Respirator manufacturers are still going strong overseas, but the U.S. could find itself unable to purchase these products in a crisis. Worried about a possible flu pandemic, many governments are snapping up masks; France is acquiring 685 million. In previous disease scares (say, China and SARS), countries have blocked mask exports. Local U.S. governments and hospitals are already having a hard time finding supplies.

It might be added that the plight of respirator makers is attributable in large part to the economics of what has been called the shotgun approach to defendant-naming. It is very unlikely that lawyers would have filed 300,000 claims against mask makers, or anything approaching that number, if each suit had to be filed as a freestanding matter. However, it costs very little to add 3M or another respirator defendant when a case is already been judged to be worth filing against other, more vulnerable defendants. For more on the mask litigation, see Sept. 15, 2004 and Jan. 22, 2005. More: Point of Law, May 9.

AEI Liability Outlook: “Making the FAIR Act Fair”

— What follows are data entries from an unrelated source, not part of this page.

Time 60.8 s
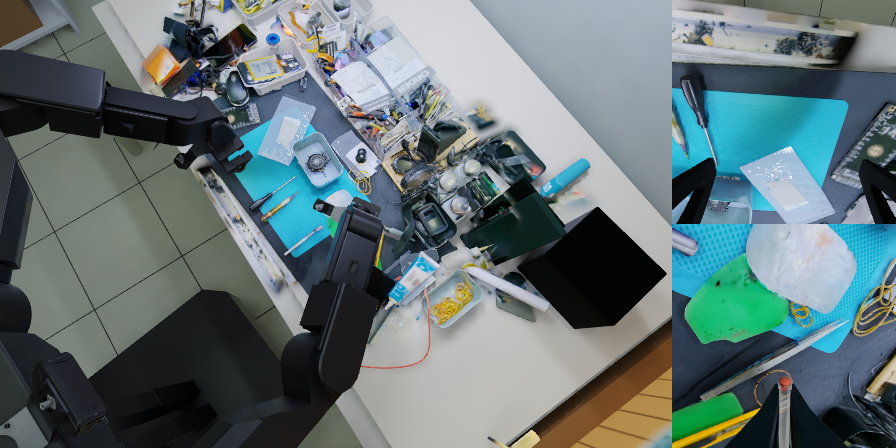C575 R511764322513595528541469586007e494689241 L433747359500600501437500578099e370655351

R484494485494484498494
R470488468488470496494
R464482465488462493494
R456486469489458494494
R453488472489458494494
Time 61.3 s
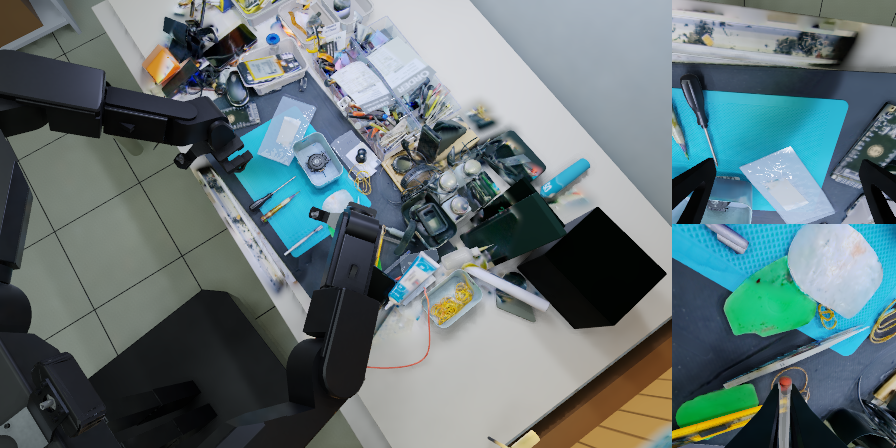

The first edition of the AEI Liability Outlook is out today, and features my analysis of pending asbestos legislation:

The AEI Liability Project hereby inaugurates its Liability Outlook series, designed to guarantee a paper trail to exclude any of its authors from Article III appointments. This Outlook examines the congressional attempts at asbestos liability reform. The eventual cost of asbestos litigation is estimated in the hundreds of billions of dollars, the majority of which will end up in the hands of attorneys, thus affecting thousands of corporate defendants with little or no culpability and costing tens of thousands of jobs. The trust-fund approach is a congressional attempt to reach a compromise on the liability problem, so long as nationwide reform is not politically feasible. While a trust fund has the potential to save tens of billions of dollars, the current legislation suffers from dangerous flaws that could make the cost of the asbestos litigation crisis far worse.

Other Point of Law coverage of S. 852. (Cross-posted at Point of Law.)